Сегодняшний день отличался от предыдущих еще и тем, что в распоряжении Партриджа была информация о Родригесе; в связи с этим возникало сразу два вопроса: Знаете ли вы террориста по имени Улисес Родригес, если да, можете ли вы предположить, где он и чем, по слухам, сейчас занят?

Хотя в пятницу Карл Оуэне и разговаривал со своими людьми в Латинской Америке, знакомые у них, по мнению Партриджа, были разные, что неудивительно, поскольку редакторы и журналисты держат свои источники информации в тайне.

Сегодня почти все ответы на первый вопрос были утвердительными, на второй — отрицательными. Подтверждались сведения, добытые ранее Оуэнсом: Родригес действительно пропал три месяца назад и с тех пор нигде не появлялся. Однако во время разговора Партриджа с давним колумбийским приятелем, радиокорреспондентом из Боготы, всплыла одна любопытная деталь.

— Где бы он ни был, — сказал репортер, — голову даю на отсечение, что он за границей. Хоть он и ухитряется скрываться от властей, он все же колумбиец, и его тут слишком хорошо знают, поэтому, если бы он объявился, об этом бы скоро пошли разговоры.

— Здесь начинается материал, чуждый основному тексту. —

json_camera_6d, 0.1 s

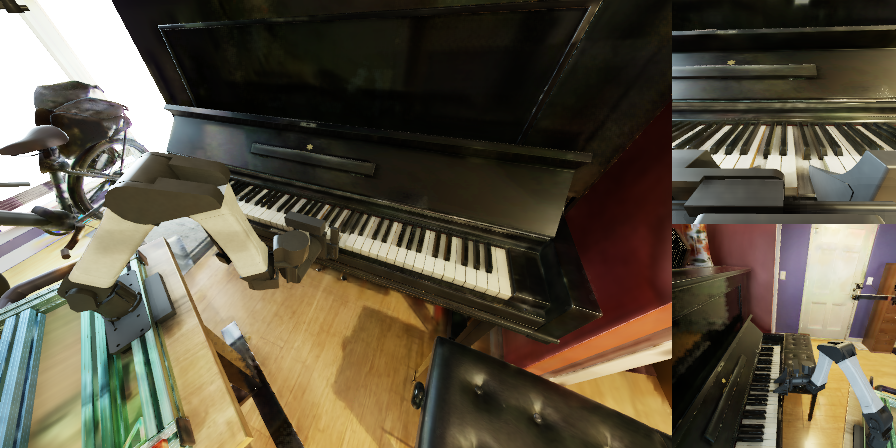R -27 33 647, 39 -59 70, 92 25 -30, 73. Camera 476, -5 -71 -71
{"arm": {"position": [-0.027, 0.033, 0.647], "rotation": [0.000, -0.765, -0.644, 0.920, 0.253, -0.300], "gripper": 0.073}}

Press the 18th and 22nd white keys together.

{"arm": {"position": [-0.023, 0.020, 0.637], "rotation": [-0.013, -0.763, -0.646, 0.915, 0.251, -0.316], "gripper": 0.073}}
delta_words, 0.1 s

Так что готов поклясться — его здесь нет.

Подобный вывод имел смысл.

Подозрения Партриджа падали на Никарагуа — сандинисты славились двурушничеством, кроме того, они находились в антагонизме с Соединенными Штатами. Не приложили ли они руку к похищению, чтобы извлечь потом свою выгоду, пусть и с риском разоблачения? Конечно, логики здесь нет, но с другой стороны, ее нет и во всем остальном. Однако несколько звонков в Манагуа доказали обратное — Улисеса Родригеса в Никарагуа нет и не было.

Дальше следовало Перу. Один звонок заставил Партриджа призадуматься.

Он разговаривал с другим своим старым знакомым, Мануэлем Леоном Семинарио, владельцем и редактором еженедельного журнала “Эсцена”, выходившего в Лиме.